Results In patient blood, an enriched population of CTLA4+Treg (CD3+/CD4+/CD25hi+/CD152+) and monocytic (M)-MDSC (Lin-CD33+/HLA-Drlo/CD14+/CD15+) were associated with the worst OS and RFS, while an enriched population of CXCR3+/CD4+ T cells, CXCR3+/CD8+ T cells, CTLA4+/INFg+/CD8+ T cells, and higher levels of CCL3 and CXCL11 were associated with significantly improved OS and RFS. In tumors, we identified CXCL9, CD8A, CXCL10, INPP5D as Tier-1 (P<0.05) and IDO1, IGKC, IL2RB as Tier-2 (P<0.1) biomarkers of improved outcomes. Next, we generated risk scores based on the prioritized circulating (L-IPI3) and tumor (L-IPI-7) biomarkers, respectively to assess their predictive power. Through an integrative comparison between the circulating biomarker model compared to the tumoral biomarker model, we found 23.4% of patients could be consistently predicted as high risk (above median risk score) and 29.1% of patients could be consistently predicted as low risk (below median risk score) based on the 2 risk scores. A multivariate survival analysis with a multiplicative interaction between the two risk models identified an improved categorization of patient risk (figure 1). Overall, ~50% of the risk groups defined by circulating and tumor biomarker models did not overlap, indicating complementary features of defining risk groups in ipilimumab-treated patients, but not in interferon-treated patients.

Conclusions Integrating candidate blood and tumor immune-related biomarkers generated a baseline signature that maximizes prediction of immunotherapeutic benefits in melanoma patients in reference to the compartmental biomarker signatures. Our integrated signature supports the presence of tumor infiltrating and circulating immune cells with limited levels of immunosuppressive cells as an optimal environment for favorable prognosis after treatment with adjuvant ipilimumab.

Acknowledgements We are grateful to our patients who participated in E1609 and their family members.
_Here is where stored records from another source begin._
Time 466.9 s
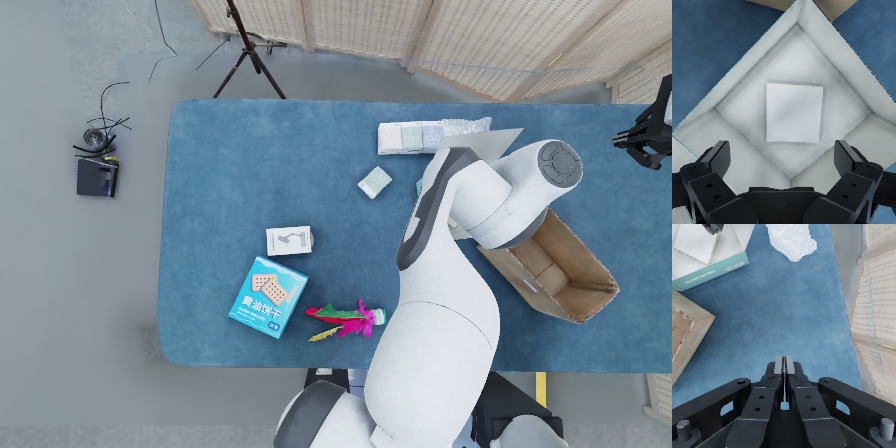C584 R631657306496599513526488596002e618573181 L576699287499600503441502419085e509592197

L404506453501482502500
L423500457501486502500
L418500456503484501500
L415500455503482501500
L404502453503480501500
We also would like to thank E1609 investigators and research coordinators and our funding sources.

Trial Registration Clinicaltrials.gov NCT01274338

Reference

  1. Tarhini AA, Lee SJ, Hodi FS, Rao UNM, Cohen GI, Hamid O, Hutchins LF, Sosman JA, Kluger HM, Eroglu Z, Koon HB, Lawrence DP, Kendra KL, Minor DR, Lee CB, Albertini MR, Flaherty LE, Petrella TM, Streicher H, Sondak VK, Kirkwood JM. Phase III Study of Adjuvant Ipilimumab (3 or 10 mg/kg) Versus High-Dose Interferon Alfa-2b for Resected High-Risk Melanoma: North American Intergroup E1609. J Clin Oncol. 2020 Feb 20;38(6):567–575. PMID: 31880964.

Ethics Approval Patients participating in the ECOG-ACRIN E1609 trial and included in this study provided an IRB-approved informed consent at their participating institutions.
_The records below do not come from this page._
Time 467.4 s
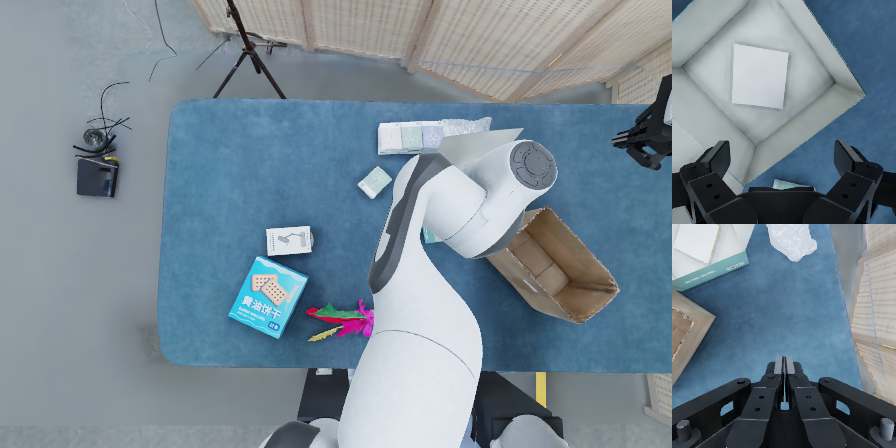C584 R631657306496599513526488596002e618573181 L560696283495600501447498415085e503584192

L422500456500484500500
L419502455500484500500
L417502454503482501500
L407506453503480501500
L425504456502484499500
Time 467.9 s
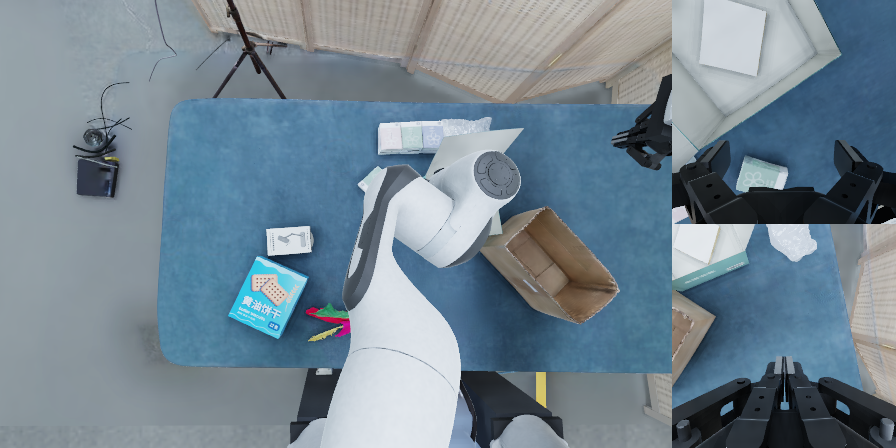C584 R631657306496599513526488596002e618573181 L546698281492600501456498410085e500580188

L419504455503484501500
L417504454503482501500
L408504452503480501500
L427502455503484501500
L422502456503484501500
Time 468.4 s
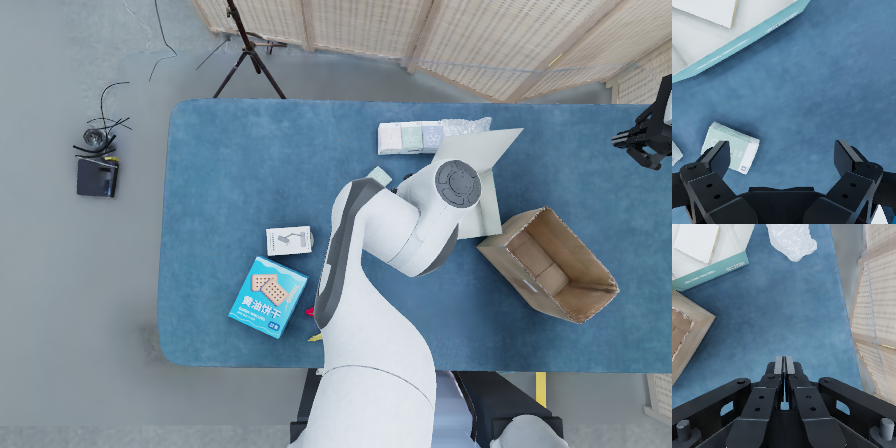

Consent Patients participating in the ECOG-ACRIN E1609 trial and included in this study provided an IRB-approved informed consent at their participating institutions.

Abstract 45 Figure 1

A multivariate survival analysis with a multiplicative interaction between blood and tumor biomarkers risk models. The integrated signature supports improved categorization of patient risk with adjuvant ipilimumab.